In lockdown, one would think, myself and many autistic people have got their wish. I can leave the house without having to worry about seeing a sea of faces. No one expects me to go out, I can communicate via text and email, which is what I have always preferred to anyway. It may be come as a surprise that I was often lonely in the past year. Autistic people, no matter how anti-social they can seem to neurotypicals, get lonely. A friend of mine who has an autistic son tells me that he is missing his friends. He doesn’t miss the noise of school, or the crowds, but he misses the people he cares about. I reckon that autistic loneliness may be qualitatively different from non- autistic loneliness, but having only experienced the former it is difficult to say exactly how. Perhaps we don’t miss the same aspects of things in the same way, but we certainly “feel the lack”, as the Italians say.

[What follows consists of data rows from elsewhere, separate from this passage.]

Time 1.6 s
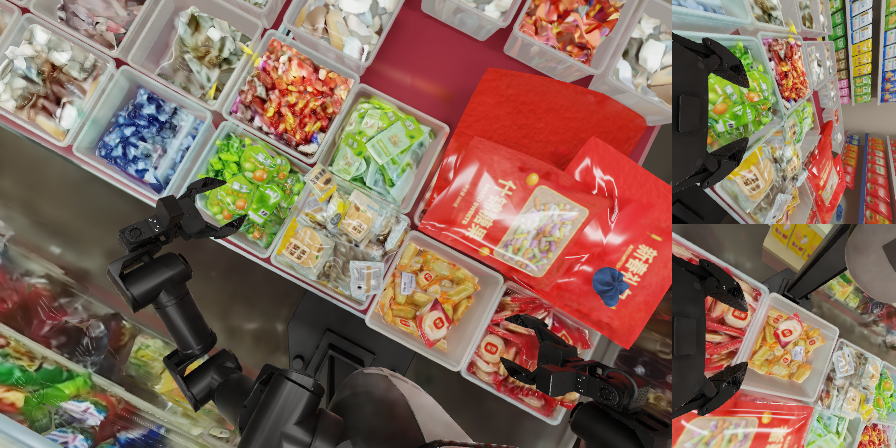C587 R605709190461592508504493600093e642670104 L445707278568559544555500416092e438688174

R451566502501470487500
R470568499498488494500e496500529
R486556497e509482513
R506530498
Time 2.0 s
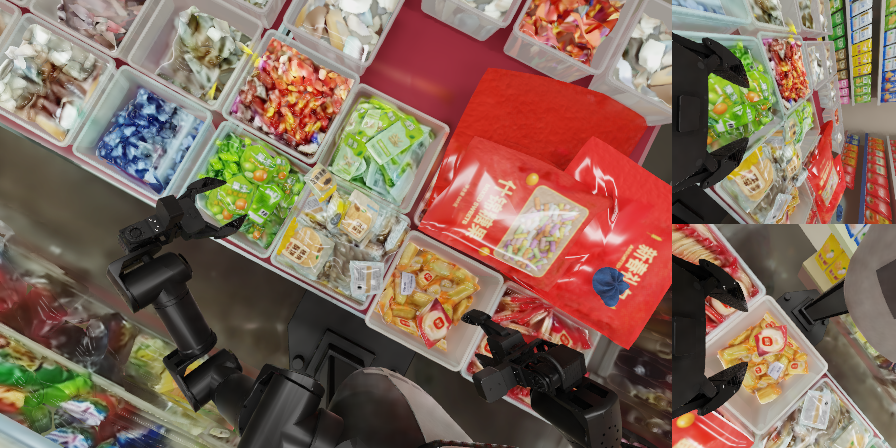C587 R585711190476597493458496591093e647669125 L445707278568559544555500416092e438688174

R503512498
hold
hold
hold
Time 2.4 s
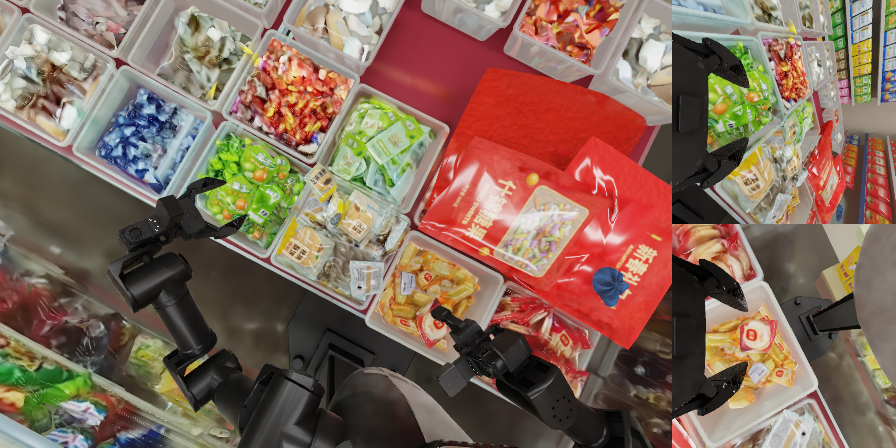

I approach the easing of lockdown with something akin to dread, or at least apprehension. Of course, like everyone else I am looking forward to the shallow things: eating out, doing a bit of shopping. But I am genuinely worried that my ability to withstand large groups of people has been severely affected. Pre-covid I thought that I was anti-social, but still neurotypical. I am coming out on the other side of the pandemic as an autistic woman, understanding why I need to periodically retreat from others, why I find faces and noise so difficult. I wonder whether I am capable of socialising to the extent that I used to, which admittedly wasn’t much compared to some people anyway.
Then, the distant, faint echo of regret when I remember a particular friend, or the sudden, albeit brief, oppressiveness of my solitude, is almost reassuring. No man is an island, the expression goes, and that applies to autistic people too.